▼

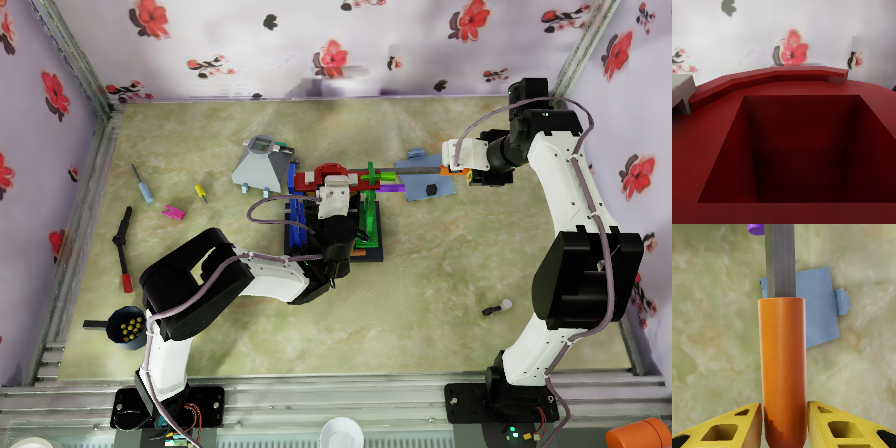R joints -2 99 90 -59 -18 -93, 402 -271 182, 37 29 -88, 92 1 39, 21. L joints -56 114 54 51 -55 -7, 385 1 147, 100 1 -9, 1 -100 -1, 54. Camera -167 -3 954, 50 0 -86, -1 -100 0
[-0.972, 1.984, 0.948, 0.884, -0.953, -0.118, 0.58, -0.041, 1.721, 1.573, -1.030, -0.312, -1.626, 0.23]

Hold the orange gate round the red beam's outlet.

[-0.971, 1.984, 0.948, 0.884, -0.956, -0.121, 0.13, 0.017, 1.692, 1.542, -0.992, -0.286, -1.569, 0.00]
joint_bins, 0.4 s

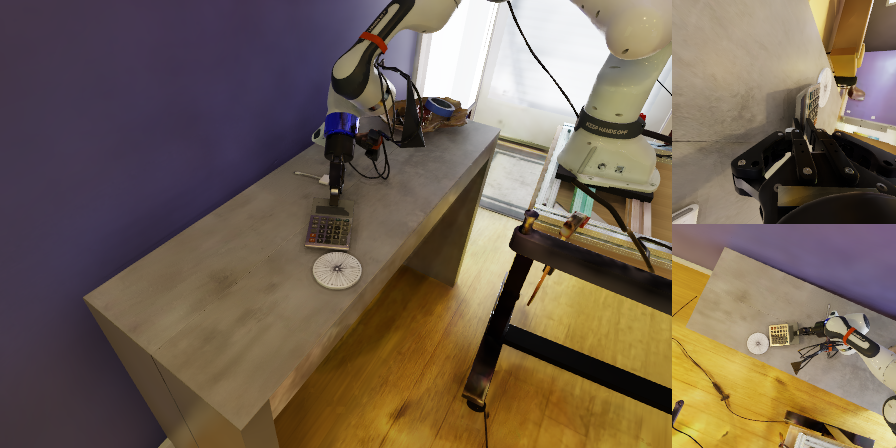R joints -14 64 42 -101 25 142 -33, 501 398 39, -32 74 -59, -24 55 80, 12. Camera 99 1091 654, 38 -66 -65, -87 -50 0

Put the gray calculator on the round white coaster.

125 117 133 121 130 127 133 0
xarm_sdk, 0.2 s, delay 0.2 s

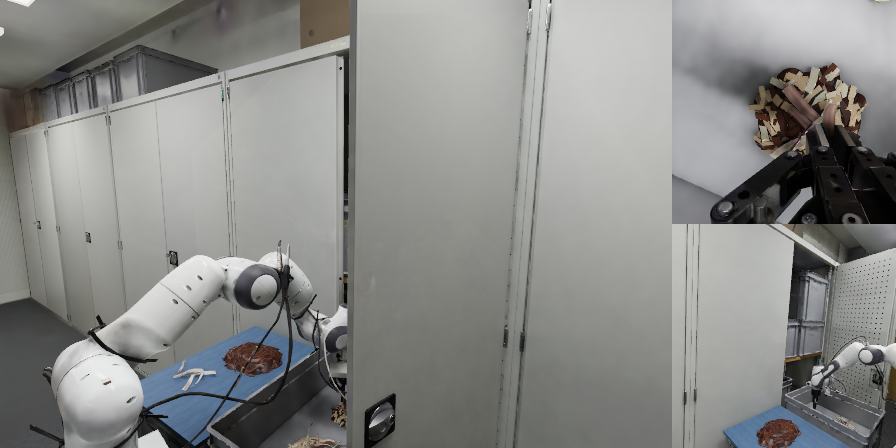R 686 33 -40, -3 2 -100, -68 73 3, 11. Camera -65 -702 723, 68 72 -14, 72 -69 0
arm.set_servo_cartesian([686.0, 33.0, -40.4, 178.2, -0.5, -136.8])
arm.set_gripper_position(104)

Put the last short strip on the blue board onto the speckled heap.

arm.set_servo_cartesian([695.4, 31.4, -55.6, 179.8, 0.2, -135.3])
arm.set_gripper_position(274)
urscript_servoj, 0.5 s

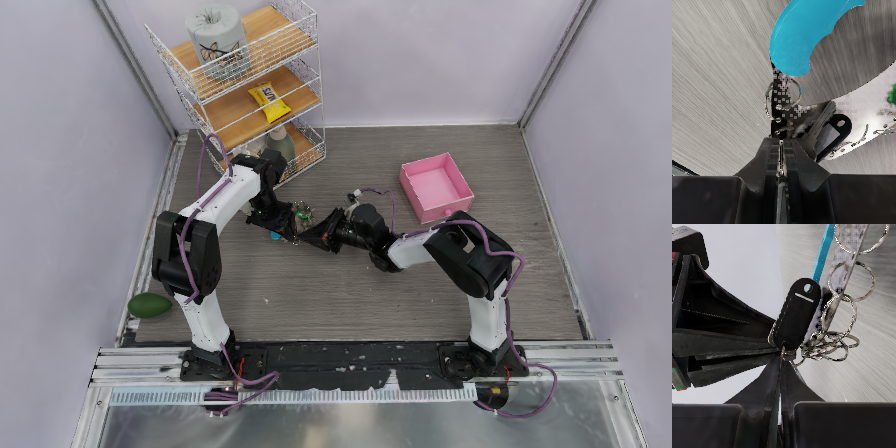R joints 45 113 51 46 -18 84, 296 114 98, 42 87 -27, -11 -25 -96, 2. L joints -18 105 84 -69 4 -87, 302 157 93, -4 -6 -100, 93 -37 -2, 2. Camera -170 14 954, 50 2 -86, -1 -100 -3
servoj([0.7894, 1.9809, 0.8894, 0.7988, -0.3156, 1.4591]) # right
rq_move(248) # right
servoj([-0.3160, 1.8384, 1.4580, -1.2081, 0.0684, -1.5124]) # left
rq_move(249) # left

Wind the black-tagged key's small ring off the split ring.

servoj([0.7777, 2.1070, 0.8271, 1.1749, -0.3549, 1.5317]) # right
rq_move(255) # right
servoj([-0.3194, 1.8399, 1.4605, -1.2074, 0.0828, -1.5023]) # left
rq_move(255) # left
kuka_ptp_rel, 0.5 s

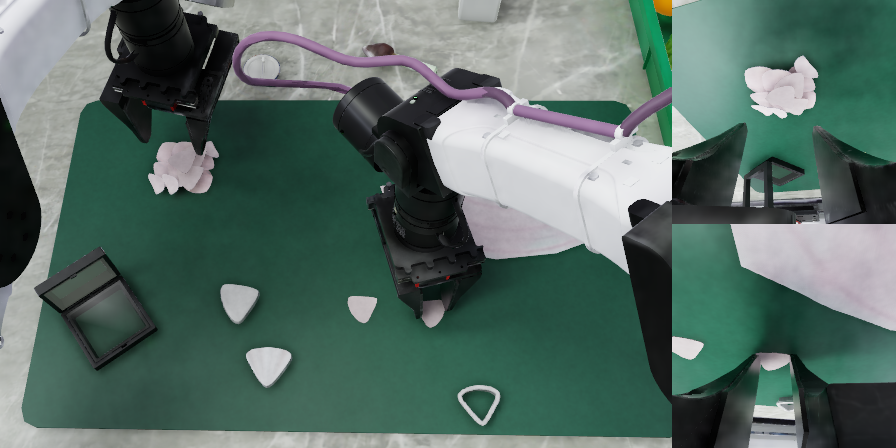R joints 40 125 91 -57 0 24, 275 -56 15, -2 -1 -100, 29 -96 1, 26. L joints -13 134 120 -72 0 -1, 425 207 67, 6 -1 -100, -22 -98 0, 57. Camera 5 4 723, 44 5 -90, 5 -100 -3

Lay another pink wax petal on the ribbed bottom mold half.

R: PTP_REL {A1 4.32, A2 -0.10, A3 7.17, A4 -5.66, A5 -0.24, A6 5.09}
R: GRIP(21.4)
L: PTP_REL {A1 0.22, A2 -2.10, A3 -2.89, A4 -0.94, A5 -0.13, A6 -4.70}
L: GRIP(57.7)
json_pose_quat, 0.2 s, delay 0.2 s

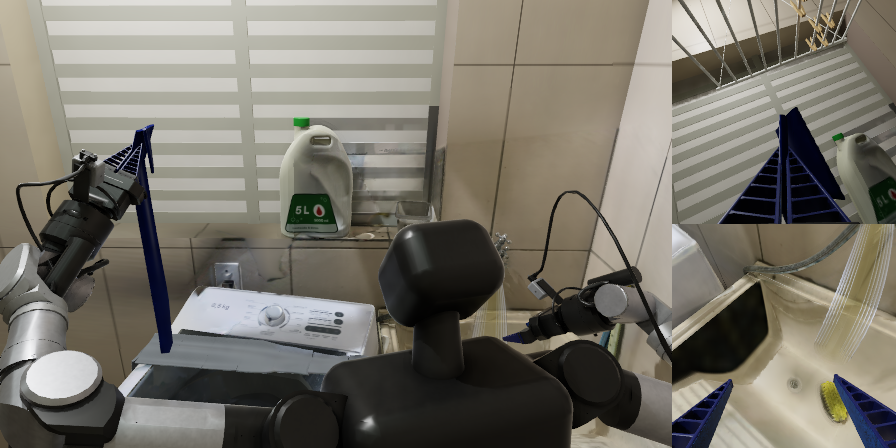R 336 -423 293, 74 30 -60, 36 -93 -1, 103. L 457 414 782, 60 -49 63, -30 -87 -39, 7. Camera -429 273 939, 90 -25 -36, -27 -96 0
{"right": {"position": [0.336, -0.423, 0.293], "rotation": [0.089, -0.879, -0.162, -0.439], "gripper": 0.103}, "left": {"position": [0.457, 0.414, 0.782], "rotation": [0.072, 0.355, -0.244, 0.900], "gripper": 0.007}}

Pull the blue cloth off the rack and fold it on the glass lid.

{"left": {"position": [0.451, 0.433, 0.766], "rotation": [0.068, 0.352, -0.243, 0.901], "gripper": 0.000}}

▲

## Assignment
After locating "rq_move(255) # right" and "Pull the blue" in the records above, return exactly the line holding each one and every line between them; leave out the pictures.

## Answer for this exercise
rq_move(255) # right
servoj([-0.3194, 1.8399, 1.4605, -1.2074, 0.0828, -1.5023]) # left
rq_move(255) # left
kuka_ptp_rel, 0.5 s

R joints 40 125 91 -57 0 24, 275 -56 15, -2 -1 -100, 29 -96 1, 26. L joints -13 134 120 -72 0 -1, 425 207 67, 6 -1 -100, -22 -98 0, 57. Camera 5 4 723, 44 5 -90, 5 -100 -3

Lay another pink wax petal on the ribbed bottom mold half.

R: PTP_REL {A1 4.32, A2 -0.10, A3 7.17, A4 -5.66, A5 -0.24, A6 5.09}
R: GRIP(21.4)
L: PTP_REL {A1 0.22, A2 -2.10, A3 -2.89, A4 -0.94, A5 -0.13, A6 -4.70}
L: GRIP(57.7)
json_pose_quat, 0.2 s, delay 0.2 s

R 336 -423 293, 74 30 -60, 36 -93 -1, 103. L 457 414 782, 60 -49 63, -30 -87 -39, 7. Camera -429 273 939, 90 -25 -36, -27 -96 0
{"right": {"position": [0.336, -0.423, 0.293], "rotation": [0.089, -0.879, -0.162, -0.439], "gripper": 0.103}, "left": {"position": [0.457, 0.414, 0.782], "rotation": [0.072, 0.355, -0.244, 0.900], "gripper": 0.007}}

Pull the blue cloth off the rack and fold it on the glass lid.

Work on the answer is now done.